EP: The US has tried to condition many tariff deals on countries giving favourable conditions to big US tech companies (with some success). While the UK has so far resisted US pressure to scrap the Digital Services Tax (DST) and the Online Safety Act, do these investments increase the risk of that happening?
Laura Petrone, principal analyst of Strategic Intelligence at GlobalData: I haven’t seen a clear intention of making the DST or the Online Safety Act a part of these negotiations. Yes, there is a pressure from the Trump administration, but there is also a lot of rhetoric.
This is legislation that is also quite popular among the UK public, because the impact that access to very, very harmful content has had on young people and children’s mental health is a very sensitive issue. I don’t think it would be a wise move from the government’s side to compromise on this. The same is true for the DST. It is more symbolic for the Trump administration, and it is also symbolic from the UK side to show that they are not going to compromise on tax or digital sovereignty.

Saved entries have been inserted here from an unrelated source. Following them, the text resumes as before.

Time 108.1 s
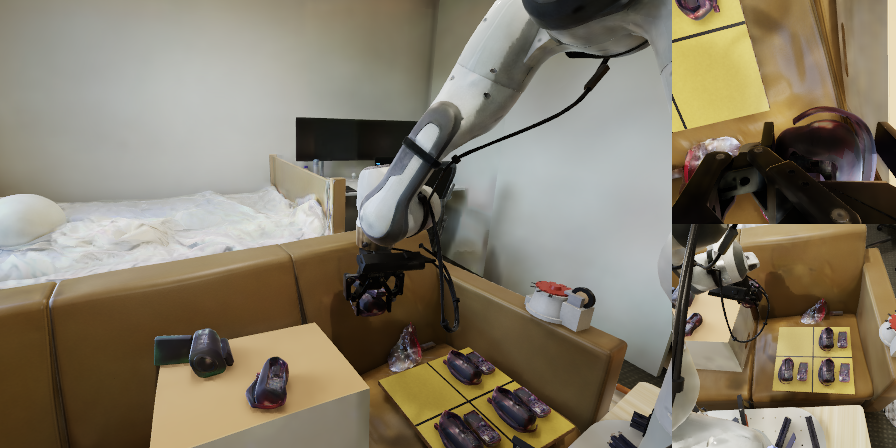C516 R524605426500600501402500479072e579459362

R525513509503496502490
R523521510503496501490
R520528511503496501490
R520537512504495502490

There is also AI regulation. I see some more compromise on this side. The UK doesn’t have a regulation, but it is trying to work on a light-touch bill. So how this will be shaped might be influenced by the dispersion from the US administration.
CG: I would see zero chance of the UK Government adjusting the Online Safety Bill. Given the optics, this would be perceived to have been under pressure from the Trump administration. If that turns out to be a deal breaker for some of these FDI projects, so be it. I don’t believe that would be politically or socially sustainable in the UK. As for taxation, my conclusion would be the same, but softer, because tax rules can always be negotiated and discussed. In fact, the whole point about the DST, both from the UK and from the EU, is that such taxation is explicitly designed to be a provisional stopgap until there is a fully implemented multilateral framework for taxing the corporate income of arbitrage-fuelled companies in tech, pharma and other sectors. The DST framework is not something that is designed to be there forever.

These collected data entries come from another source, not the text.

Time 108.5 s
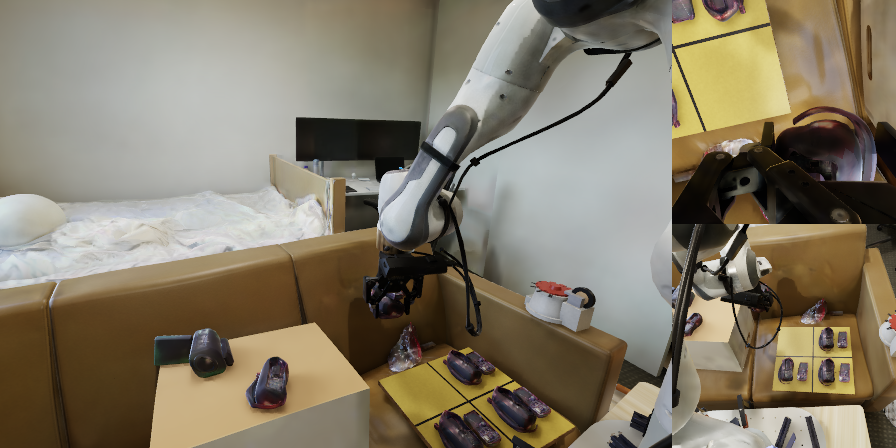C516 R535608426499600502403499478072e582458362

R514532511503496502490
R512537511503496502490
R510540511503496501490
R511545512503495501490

In February, following US Vice-President JD Vance’s visit to Europe, the EU signed up to a safety charter for AI; the UK did not. The government was therefore signalling it was more open to US integration with the US AI sector, in the hope of getting all those benefits for the UK economy. So, the UK is clearly ready to make some trade-offs to capture US tech investment and US integration – but I simply cannot see that the UK Government would alter its regulation on online safety in a way that was perceived to have been necessary to obtain this FDI in tech from the US, even despite that background.
Alexandros Xenofontos (AX), economist at TS Lombard: US tech companies want to be in the UK. It is an attractive investment because we do have the talent, resources and cheaper labour costs compared to Silicon Valley salaries, with the same amount of skills. The UK can give some pushback to US demands on the Online Safety Bill or the DST because it ultimately knows that it is an attractive location in the tech sector.

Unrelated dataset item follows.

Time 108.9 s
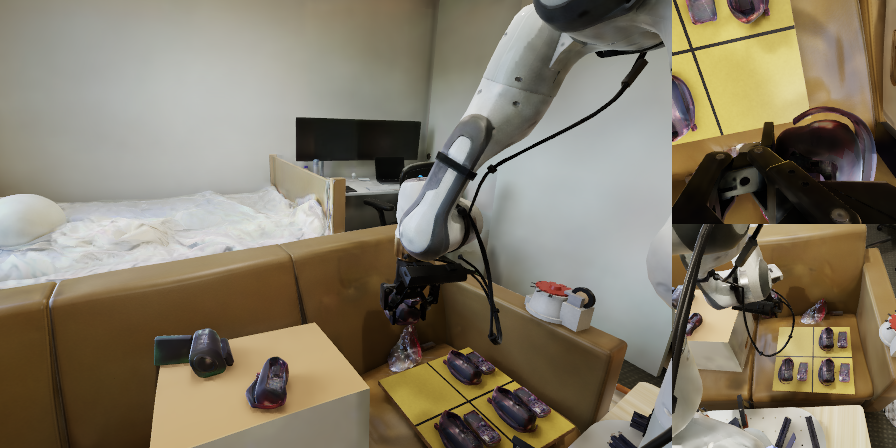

EP: There currently seem to be two versions of the UK from a business perspective. On the one hand, domestic businesses are struggling with rising costs on all fronts. On the other hand, US tech companies seem eager to make these investments here. What do you make of that discrepancy?
AX: US companies are finding it quite attractive to invest in the UK because they have a lot of dry powder; therefore, they have the capacity to invest in the UK, where there hasn’t really been a lot of investment. They are leveraging the lack of investment, swooping up market share and talent, becoming more competitive. It is the right time for them. It is relatively cheaper to do it in the UK than in the US.